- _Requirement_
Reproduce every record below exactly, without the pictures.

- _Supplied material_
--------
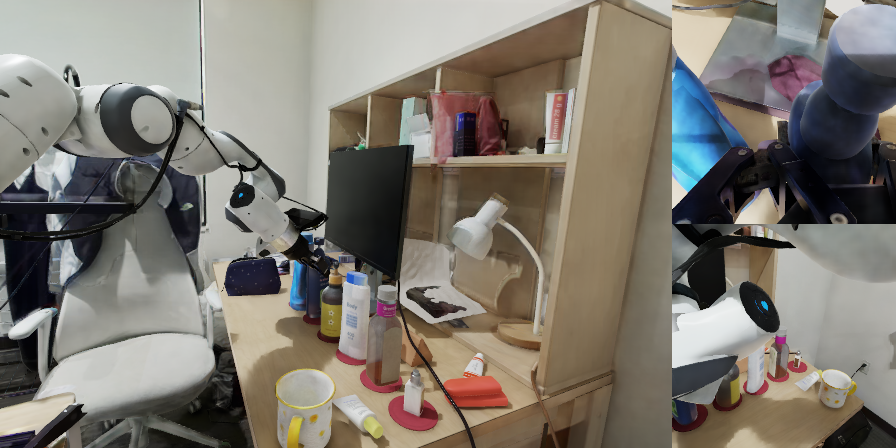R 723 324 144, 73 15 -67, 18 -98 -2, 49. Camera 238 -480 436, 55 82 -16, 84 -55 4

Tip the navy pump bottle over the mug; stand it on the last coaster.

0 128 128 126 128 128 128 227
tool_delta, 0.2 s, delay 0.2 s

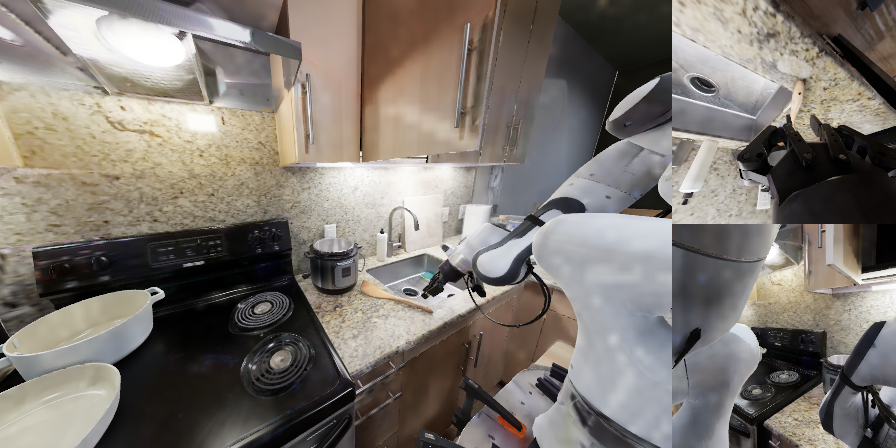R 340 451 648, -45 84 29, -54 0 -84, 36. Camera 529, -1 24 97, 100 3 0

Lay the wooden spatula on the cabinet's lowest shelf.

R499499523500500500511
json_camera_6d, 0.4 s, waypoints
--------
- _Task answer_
R 723 324 144, 73 15 -67, 18 -98 -2, 49. Camera 238 -480 436, 55 82 -16, 84 -55 4

Tip the navy pump bottle over the mug; stand it on the last coaster.

0 128 128 126 128 128 128 227
tool_delta, 0.2 s, delay 0.2 s

R 340 451 648, -45 84 29, -54 0 -84, 36. Camera 529, -1 24 97, 100 3 0

Lay the wooden spatula on the cabinet's lowest shelf.

R499499523500500500511
json_camera_6d, 0.4 s, waypoints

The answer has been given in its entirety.